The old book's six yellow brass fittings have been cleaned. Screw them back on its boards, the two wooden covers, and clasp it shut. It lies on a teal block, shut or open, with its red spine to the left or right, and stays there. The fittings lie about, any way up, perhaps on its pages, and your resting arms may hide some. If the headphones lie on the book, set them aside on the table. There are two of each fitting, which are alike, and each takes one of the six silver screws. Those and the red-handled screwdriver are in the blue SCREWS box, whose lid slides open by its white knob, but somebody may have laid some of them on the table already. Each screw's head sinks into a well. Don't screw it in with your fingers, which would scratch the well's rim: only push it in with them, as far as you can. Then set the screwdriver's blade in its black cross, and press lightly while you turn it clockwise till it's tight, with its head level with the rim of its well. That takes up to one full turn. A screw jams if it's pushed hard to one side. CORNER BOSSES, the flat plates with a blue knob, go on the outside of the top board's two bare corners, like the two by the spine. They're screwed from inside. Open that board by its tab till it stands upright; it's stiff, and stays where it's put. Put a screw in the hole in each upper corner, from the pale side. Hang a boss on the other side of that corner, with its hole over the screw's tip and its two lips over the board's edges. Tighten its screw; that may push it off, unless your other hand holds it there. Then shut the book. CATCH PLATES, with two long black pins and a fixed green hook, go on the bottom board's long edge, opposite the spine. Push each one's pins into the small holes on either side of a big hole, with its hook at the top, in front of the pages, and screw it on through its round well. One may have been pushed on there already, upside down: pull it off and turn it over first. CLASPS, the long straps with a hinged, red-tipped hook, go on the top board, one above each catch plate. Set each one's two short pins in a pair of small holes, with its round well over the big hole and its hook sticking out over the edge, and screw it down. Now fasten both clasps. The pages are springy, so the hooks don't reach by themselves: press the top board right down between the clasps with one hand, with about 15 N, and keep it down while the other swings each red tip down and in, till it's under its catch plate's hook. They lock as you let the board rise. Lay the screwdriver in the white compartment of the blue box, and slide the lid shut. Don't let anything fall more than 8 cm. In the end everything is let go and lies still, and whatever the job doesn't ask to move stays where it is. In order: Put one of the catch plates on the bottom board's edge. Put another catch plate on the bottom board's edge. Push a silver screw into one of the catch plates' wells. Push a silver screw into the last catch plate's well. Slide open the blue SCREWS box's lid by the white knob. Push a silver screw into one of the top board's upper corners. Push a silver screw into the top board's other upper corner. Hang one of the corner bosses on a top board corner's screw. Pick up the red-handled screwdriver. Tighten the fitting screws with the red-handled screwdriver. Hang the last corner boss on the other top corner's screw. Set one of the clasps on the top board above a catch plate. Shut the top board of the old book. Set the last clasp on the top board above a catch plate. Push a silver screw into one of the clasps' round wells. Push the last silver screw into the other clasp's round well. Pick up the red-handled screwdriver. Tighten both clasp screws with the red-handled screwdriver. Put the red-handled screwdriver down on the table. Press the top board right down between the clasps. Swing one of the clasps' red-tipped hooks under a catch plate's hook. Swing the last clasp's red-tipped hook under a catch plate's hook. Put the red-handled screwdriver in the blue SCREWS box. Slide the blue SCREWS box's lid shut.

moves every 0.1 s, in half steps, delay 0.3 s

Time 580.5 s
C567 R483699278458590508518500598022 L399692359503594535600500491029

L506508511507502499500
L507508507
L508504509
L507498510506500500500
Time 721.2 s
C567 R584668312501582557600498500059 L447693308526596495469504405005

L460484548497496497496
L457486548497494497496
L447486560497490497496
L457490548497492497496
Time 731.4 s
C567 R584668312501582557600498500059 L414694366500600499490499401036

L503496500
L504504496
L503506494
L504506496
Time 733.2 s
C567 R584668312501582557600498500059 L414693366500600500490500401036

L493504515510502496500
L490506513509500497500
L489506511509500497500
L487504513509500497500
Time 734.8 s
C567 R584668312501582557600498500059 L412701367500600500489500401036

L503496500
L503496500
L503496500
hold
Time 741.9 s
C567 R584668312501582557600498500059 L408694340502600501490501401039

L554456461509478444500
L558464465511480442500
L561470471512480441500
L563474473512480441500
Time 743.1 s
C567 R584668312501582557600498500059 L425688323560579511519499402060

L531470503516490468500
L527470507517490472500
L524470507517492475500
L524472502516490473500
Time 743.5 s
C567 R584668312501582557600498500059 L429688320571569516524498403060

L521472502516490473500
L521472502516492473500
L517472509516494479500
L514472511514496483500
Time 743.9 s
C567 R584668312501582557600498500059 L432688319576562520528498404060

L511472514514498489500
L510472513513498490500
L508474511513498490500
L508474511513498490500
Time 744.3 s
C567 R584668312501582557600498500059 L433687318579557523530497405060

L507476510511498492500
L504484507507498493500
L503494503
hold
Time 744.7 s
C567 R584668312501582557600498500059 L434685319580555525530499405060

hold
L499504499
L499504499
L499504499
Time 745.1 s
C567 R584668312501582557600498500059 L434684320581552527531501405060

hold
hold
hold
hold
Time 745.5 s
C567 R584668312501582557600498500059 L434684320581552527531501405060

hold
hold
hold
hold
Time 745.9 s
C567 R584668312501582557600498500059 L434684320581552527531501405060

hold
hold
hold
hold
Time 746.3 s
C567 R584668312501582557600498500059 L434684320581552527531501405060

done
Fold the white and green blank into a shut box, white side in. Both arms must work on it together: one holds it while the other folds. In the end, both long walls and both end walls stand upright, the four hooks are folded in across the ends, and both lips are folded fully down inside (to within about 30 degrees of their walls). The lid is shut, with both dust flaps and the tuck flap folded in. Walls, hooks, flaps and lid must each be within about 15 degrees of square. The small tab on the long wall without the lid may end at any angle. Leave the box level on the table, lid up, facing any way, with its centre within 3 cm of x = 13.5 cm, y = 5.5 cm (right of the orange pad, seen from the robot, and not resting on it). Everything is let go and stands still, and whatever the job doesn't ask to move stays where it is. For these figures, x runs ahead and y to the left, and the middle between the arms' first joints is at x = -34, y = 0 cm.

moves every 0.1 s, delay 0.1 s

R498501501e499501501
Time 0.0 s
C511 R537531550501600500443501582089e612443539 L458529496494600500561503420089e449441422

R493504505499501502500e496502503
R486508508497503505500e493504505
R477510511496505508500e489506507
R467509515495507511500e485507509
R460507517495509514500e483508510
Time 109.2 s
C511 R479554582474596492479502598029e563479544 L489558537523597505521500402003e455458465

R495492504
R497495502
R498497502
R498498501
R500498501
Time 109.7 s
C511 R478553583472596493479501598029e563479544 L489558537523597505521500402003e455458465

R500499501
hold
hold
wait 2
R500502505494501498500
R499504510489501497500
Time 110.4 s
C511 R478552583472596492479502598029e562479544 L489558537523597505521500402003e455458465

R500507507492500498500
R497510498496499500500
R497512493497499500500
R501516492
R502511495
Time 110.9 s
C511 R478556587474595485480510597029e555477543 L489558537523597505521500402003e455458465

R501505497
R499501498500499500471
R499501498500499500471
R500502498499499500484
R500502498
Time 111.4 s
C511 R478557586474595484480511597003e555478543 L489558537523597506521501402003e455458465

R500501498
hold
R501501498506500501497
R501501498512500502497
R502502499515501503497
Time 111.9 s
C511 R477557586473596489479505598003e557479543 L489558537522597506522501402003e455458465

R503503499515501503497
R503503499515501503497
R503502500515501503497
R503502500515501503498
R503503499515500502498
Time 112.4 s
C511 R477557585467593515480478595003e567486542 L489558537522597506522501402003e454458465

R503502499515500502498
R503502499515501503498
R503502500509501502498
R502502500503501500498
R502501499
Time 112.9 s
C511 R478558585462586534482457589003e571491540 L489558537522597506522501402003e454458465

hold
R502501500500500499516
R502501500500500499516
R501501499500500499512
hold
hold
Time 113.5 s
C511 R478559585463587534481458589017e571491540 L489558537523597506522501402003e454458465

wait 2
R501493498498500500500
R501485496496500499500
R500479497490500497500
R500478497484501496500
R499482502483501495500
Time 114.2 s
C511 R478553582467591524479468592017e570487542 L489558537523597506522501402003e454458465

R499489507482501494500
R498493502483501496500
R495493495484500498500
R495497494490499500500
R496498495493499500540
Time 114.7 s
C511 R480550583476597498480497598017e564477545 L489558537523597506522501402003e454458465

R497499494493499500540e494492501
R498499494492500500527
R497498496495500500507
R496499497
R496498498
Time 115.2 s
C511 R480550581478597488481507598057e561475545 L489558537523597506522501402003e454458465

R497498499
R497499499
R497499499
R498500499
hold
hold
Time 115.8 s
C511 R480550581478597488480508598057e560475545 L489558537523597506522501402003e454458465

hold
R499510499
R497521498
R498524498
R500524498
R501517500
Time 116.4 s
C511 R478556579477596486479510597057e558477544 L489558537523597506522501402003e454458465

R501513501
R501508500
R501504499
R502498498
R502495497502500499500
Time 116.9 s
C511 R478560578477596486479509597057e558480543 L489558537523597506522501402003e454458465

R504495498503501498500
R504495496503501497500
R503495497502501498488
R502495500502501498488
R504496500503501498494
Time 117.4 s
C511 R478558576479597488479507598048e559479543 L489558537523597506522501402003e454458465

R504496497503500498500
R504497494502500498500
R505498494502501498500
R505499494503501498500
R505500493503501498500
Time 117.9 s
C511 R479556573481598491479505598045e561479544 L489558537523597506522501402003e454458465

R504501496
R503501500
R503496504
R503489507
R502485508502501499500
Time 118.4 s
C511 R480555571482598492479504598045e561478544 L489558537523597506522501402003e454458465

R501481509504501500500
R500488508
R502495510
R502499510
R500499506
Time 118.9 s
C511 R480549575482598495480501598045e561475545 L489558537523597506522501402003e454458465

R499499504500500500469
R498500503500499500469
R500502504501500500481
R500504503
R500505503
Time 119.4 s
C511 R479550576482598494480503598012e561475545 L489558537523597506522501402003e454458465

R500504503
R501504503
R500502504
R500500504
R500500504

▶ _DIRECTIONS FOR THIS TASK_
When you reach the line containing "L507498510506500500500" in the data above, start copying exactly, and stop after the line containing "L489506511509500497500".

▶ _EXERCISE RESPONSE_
L507498510506500500500
Time 721.2 s
C567 R584668312501582557600498500059 L447693308526596495469504405005

L460484548497496497496
L457486548497494497496
L447486560497490497496
L457490548497492497496
Time 731.4 s
C567 R584668312501582557600498500059 L414694366500600499490499401036

L503496500
L504504496
L503506494
L504506496
Time 733.2 s
C567 R584668312501582557600498500059 L414693366500600500490500401036

L493504515510502496500
L490506513509500497500
L489506511509500497500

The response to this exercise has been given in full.